Los lunes, la mesa de los poetas pertenece a Homero, Virgilio, Safo y el resto de autores griegos y romanos. Los mitos cobran vida en  BiblioCafé. Me gustaría disfrazarme de Atenea y rescatar a Ulises pero no puedo.  Los dioses no me lo permiten. Ni siquiera consienten que adopte la forma de una de las moiras, con lo bien que me iría el papel dada mi edad. Los miércoles se sienta a la mesa el siglo XX en pleno con Machado y Juan Ramón, los jueves vienen los poetas del siglo XIX… En ocasiones, uno u otro se despista y se presenta el día equivocado de la semana. No importa. Safo no tiene inconveniente en hacer un sitio a Bécquer a su lado y viceversa.

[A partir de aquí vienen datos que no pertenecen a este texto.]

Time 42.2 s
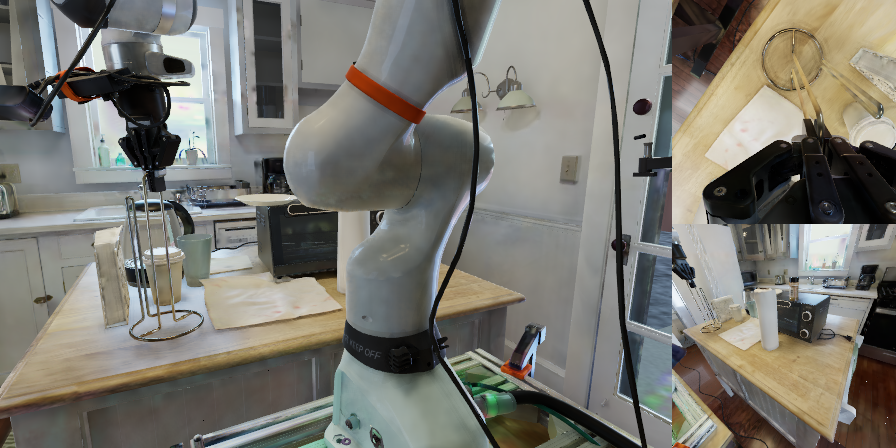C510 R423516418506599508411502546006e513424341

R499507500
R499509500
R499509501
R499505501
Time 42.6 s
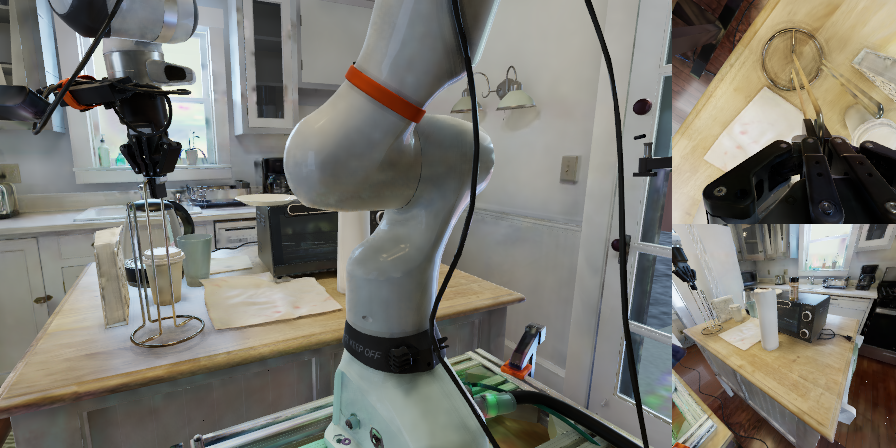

Jane Austen, Virginia Woolf y Mary Shelley, las tres damas que acuden  sin falta cada noche, se sientan juntas y piden siempre un té. Últimamente, invitan a Poe y a Kafka.  Entre los cinco ha surgido una curiosa amistad. Durante sus charlas, igual se habla de vestidos que de crímenes, de insectos que de  gatos. En cambio, a Balzac y   a Guy de Maupassant les gusta acomodarse en la mesa de Tolstoi y Dostoyevsky para discutir sobre el alma rusa y su influencia en la literatura francesa.

Ray Bradbury y HG Wells conversan sobre marcianos, y de vez en cuando lamentan el estado de las librerías. Discuten si deberían arder… Bradbury defiende que es preferible un final apocalíptico para ellas que un triste difuminarse en las neblinas del tiempo hasta desaparecer por completo. Wells le responde a Bradbury que no está en su mano escribir el final de una historia en el mundo real. HG es un científico cascarrabias, pero casi siempre tiene razón, para disgusto de Ray.

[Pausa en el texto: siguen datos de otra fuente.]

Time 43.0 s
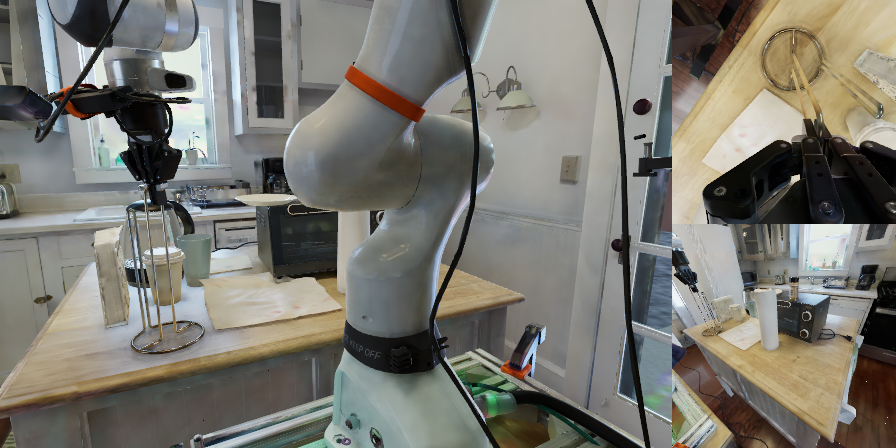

Tolkien, Clarke, Asimov y Borges juegan juntos al póker. Entre mano y mano, y entre cerveza  y cerveza, crean ciudades futurístico medievales situadas en mundos en los que los robots y los elfos combaten unidos frente a dragones con escamas de metal; los magos viajan en naves espaciales dirigidas por Inteligencias Artificiales rebeldes; los hombres utilizan lenguas muertas con gramáticas imaginarias y las fortalezas oscuras asumen geometrías imposibles.

Quizás deba pedirles que me lleven a uno de esos planetas lejanos, porque, la otra noche, Asimov, que venía a presentarnos su «Fundación» y es, con mucho, el más enterado de todos mis fantasmas,   me dijo que van a cerrar BiblioCafé.  Me pregunto cuál será el destino del libro en el que me refugio. Tengo miedo. Los humanos son tan impredecibles y caprichosos.  Y las grietas somos tan frágiles… Un golpe de viento y nos cerramos para siempre.